Special Edition – Getting Rid of the Fat Suits

As mentioned in my last journal entry, this weekend I was planning to do something special.  I was getting rid of my suits and business wear that no longer fit, what I affectionately refer to as “the fat suits”.  Moores is having its annual clothing drive for menswear.  I’ve been waiting for this because their charities will give the clothes to low-income men who are going on job interviews, training, etc.  Many clothing drives sell the clothes and use the money to fund their programs.  There’s nothing wrong with this approach, but I prefer the direct assistance approach.

Someone asked me why I didn’t just sell them on Kijjijji or some website.  As you’ll see in the photos below, there’s so much stuff managing the sales would be a full time job.  I did offer them to any of Facebook friends who wanted to sell them in the Glebe Yard Sale, but there were no takers.

Mostly, I wouldn’t sell them because it seems wrong.  I’ve been blessed with success.  My success would not be possible without the support of friends and family.  I can never repay that debt of gratitude, it’s just too deep. Since I cannot repay my debts, I will pay them forward so that my success will benefit someone who needs the kind of support I have been so generously given.

This is pretty much every item of business wear I had purchased prior to the beginning of May 2011.    Some of those suits date back to before I left for Washington, DC in 2005 to start my PhD.  There’s also some old (and not so old) winter coats a few pairs of shorts, including the plaid ones I compared to a kilt in an earlier post.  There’s a lot of memories in that pile.  The suit I wore for my first visit to Washington, DC, in 2004 is in that pile.  The suit I wore when I first met Stephen Harper a few days later is in there, too.  As are the suits I wore when I met Brian Mulroney (even the tuxedo for the dinner when we dedicated the building in his honour at St. Thomas University), the GG, countless other luminaries and, most importantly, friends.  Even the suit I wore for my PhD commencement less than two months ago made it in there.

The first task was to get them out of my apartment.  I had arranged with building security to have an elevator put on service.  Avril, one of the friendliest security guards you will ever meet, was worried I was leaving. “No, not leaving,” I replied, “It’s just going to look like it.”

My friend Christian Maillett, he of Bald Guy Running fame, offered to help with his car.  His first reaction to the size of the charity pile could be summed up with the letters “W”, “T” and “F”.  We first loaded everything in the elevator and brought it down to the service entrance from which we would load the car.

As you can see, we loaded it to the gunwales and, Wu Tang blasting from the car stereo, headed the Bank St. location for Moores, the scene of the crime.
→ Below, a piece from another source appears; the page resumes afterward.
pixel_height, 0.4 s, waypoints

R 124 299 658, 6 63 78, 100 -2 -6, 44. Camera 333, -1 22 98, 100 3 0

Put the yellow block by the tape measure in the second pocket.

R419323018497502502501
We arrived at peak time at the store, but my regular sales lady, Liz, stopped everything to help us.  Pretty much everyone was agog at the amount of clothes coming in.  I brought so much in, they couldn’t count it all before Christian had to go pick up his wife from Yoga.  It’s not like we didn’t have another stop to make, too.  Back in the car and crank up the Wu Tang.  Ah, memories of the STU years.
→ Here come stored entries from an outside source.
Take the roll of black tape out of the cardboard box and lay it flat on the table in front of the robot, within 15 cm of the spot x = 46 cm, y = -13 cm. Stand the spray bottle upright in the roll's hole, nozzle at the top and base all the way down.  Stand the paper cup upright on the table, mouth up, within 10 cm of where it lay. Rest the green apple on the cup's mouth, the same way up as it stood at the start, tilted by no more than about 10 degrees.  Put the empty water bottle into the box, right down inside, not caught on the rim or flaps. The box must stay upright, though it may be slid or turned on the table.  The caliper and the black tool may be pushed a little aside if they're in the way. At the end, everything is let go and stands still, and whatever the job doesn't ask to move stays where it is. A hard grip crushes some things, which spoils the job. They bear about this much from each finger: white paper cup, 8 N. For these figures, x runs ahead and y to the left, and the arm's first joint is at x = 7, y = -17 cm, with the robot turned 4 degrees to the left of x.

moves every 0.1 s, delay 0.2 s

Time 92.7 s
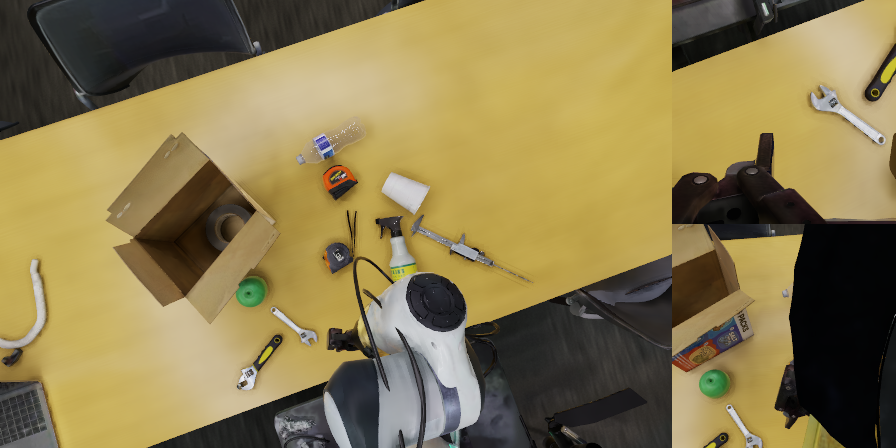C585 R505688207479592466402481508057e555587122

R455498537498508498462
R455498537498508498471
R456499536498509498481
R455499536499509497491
I had a bag of clothes that didn’t fall into what Moore’s was looking for.  I actually bagged this stuff up before I began losing weight because it was stuff I just wasn’t wearing.  I looked around for a charity box to deposit the stuff in for months.  Finally found one on Isabella St. when I had to make a stop with cousin, Glen, a few weeks back.
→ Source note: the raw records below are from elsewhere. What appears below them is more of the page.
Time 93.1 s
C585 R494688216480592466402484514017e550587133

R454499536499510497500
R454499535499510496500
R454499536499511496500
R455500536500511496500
And thus marks another milestone on this journey.  Big thanks to Christian for the help.



One response

  1. […] Remember this momentous occasion? I’m still using the bag load of Irish Spring samples they gave me last year. It’s time once again for Moore’s Suit Drive. It’s actually been on for a couple of weeks. Not having needed businesswear for the first half of this year, I hadn’t been by the store in months and only noticed when I walked by the store between meetings a couple of weeks ago. I brought in a couple of my transitional suits. They were size 42. I’m now a 38 or 40 depending on the cut. The local charity which benefits from the drive is the John Howard Society, somewhat appropriate given my new gig. […]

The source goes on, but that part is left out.